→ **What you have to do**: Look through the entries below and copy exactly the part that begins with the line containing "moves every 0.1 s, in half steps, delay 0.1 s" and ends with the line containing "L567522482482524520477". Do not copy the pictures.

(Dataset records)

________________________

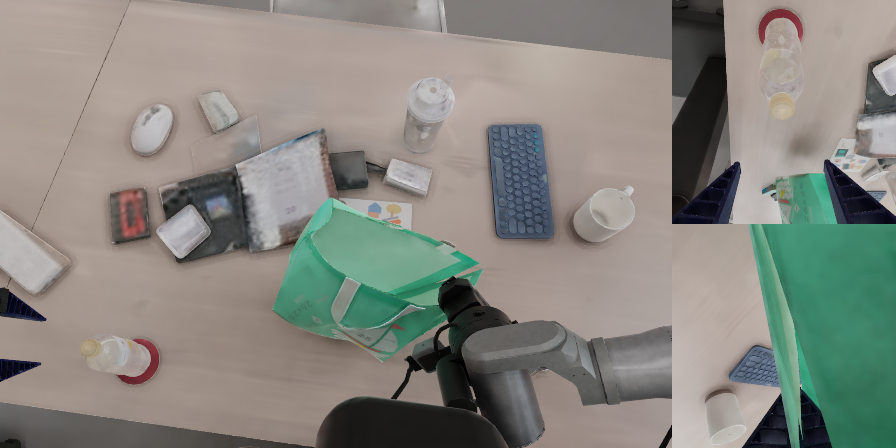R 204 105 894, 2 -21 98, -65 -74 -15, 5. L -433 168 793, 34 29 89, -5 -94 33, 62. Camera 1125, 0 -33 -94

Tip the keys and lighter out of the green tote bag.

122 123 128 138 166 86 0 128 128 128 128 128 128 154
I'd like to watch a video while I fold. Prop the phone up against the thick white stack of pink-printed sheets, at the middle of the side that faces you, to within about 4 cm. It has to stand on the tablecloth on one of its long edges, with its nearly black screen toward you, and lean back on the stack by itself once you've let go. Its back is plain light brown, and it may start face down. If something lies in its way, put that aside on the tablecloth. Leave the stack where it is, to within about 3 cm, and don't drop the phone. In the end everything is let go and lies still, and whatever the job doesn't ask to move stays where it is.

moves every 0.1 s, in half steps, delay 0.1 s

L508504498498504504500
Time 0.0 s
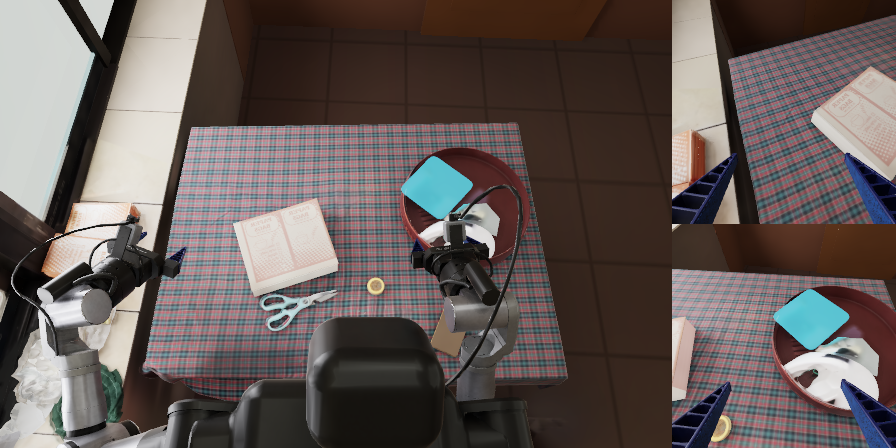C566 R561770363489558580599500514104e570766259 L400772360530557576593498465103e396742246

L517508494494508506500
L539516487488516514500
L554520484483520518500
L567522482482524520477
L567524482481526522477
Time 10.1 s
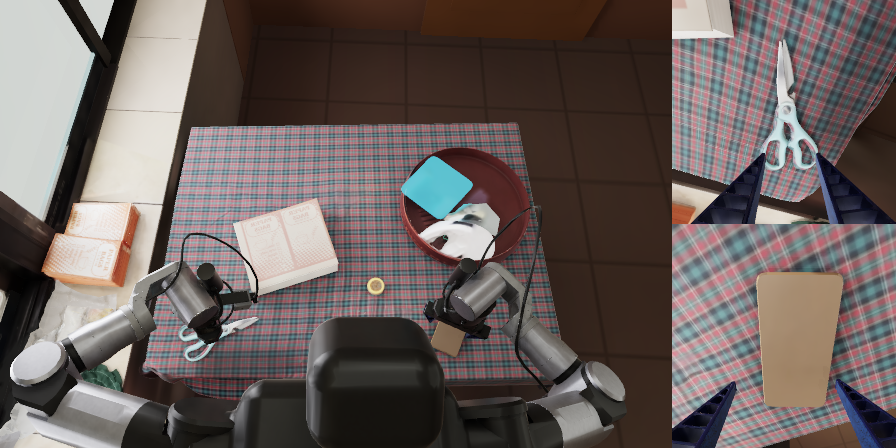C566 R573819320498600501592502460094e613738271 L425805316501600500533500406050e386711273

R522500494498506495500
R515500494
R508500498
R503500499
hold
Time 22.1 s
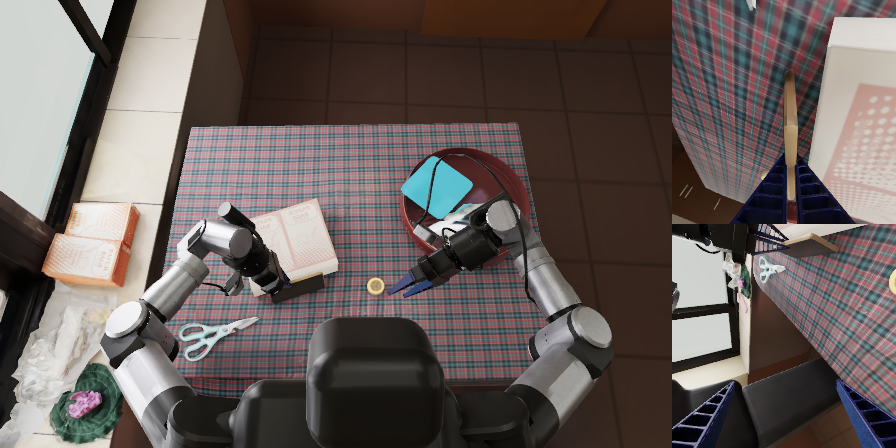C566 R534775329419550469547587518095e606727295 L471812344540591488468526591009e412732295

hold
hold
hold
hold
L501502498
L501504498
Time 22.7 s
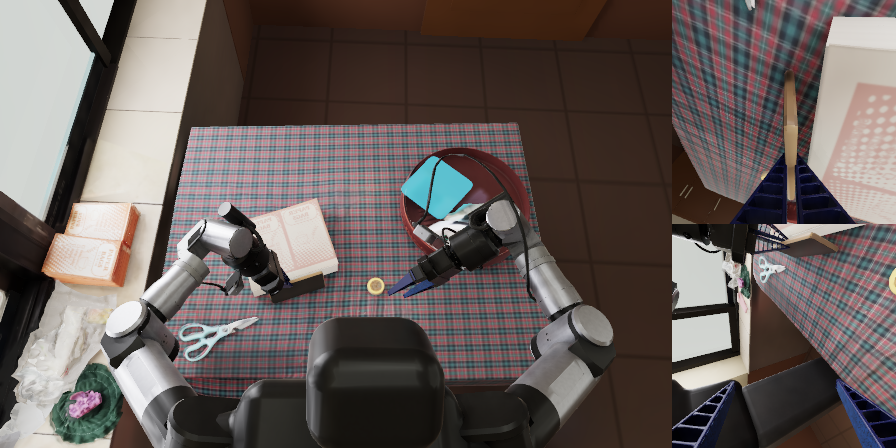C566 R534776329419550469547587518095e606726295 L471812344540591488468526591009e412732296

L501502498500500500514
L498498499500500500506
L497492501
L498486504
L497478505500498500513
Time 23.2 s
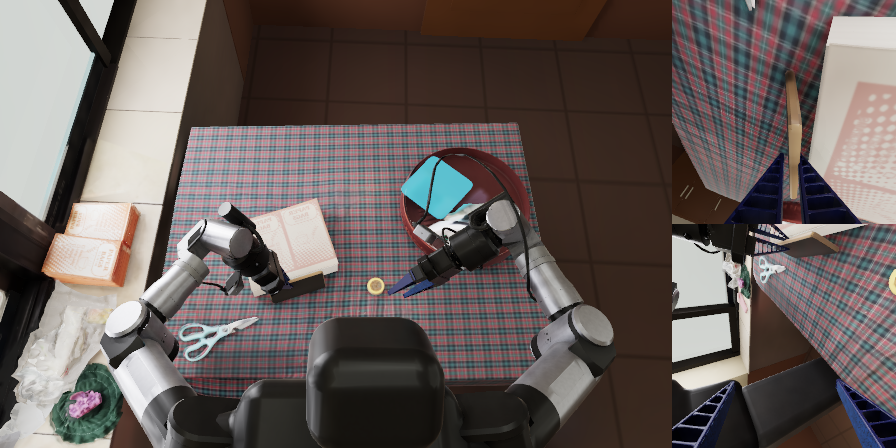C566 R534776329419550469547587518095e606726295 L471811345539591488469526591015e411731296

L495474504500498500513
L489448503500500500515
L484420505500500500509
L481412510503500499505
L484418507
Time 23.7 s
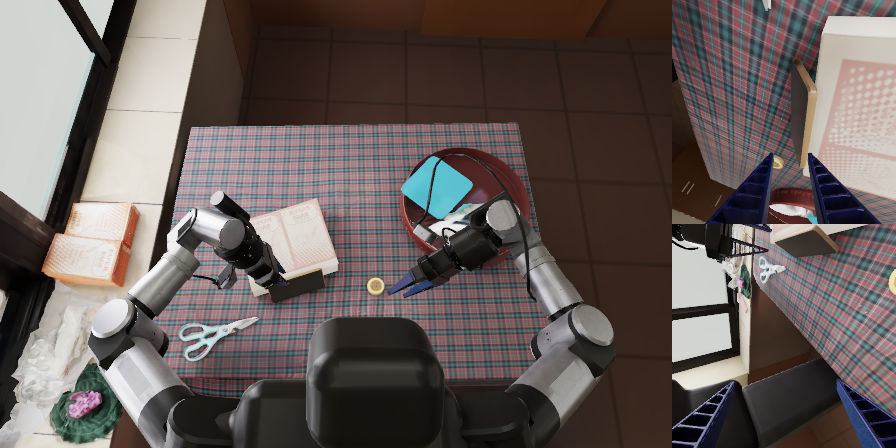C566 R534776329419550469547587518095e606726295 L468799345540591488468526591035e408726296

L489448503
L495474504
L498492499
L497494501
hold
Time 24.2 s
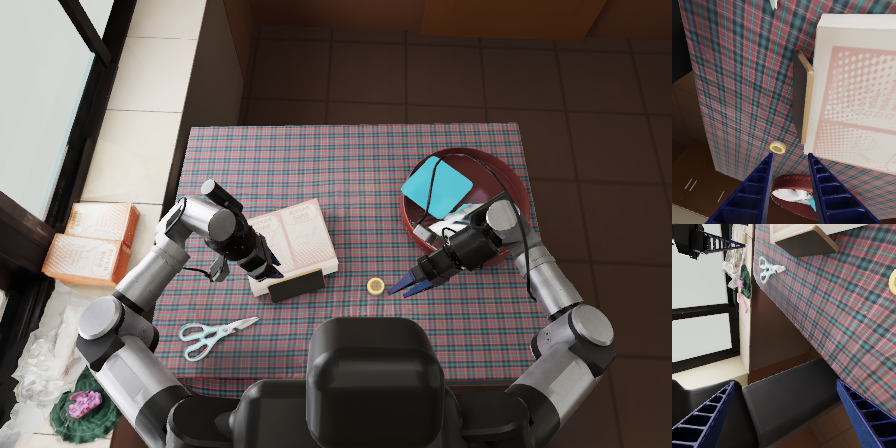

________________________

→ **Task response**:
moves every 0.1 s, in half steps, delay 0.1 s

L508504498498504504500
Time 0.0 s
C566 R561770363489558580599500514104e570766259 L400772360530557576593498465103e396742246

L517508494494508506500
L539516487488516514500
L554520484483520518500
L567522482482524520477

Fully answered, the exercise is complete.